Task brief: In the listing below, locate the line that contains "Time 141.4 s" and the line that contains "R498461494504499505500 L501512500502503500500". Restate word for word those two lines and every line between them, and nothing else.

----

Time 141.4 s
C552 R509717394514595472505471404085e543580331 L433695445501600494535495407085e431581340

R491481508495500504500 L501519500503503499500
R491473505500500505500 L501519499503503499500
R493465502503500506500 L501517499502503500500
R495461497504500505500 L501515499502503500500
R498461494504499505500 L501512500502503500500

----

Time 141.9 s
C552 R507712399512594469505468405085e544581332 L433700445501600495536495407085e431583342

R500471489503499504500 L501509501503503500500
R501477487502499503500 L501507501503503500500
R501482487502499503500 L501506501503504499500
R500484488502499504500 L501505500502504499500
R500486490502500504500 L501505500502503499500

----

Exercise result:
Time 141.4 s
C552 R509717394514595472505471404085e543580331 L433695445501600494535495407085e431581340

R491481508495500504500 L501519500503503499500
R491473505500500505500 L501519499503503499500
R493465502503500506500 L501517499502503500500
R495461497504500505500 L501515499502503500500
R498461494504499505500 L501512500502503500500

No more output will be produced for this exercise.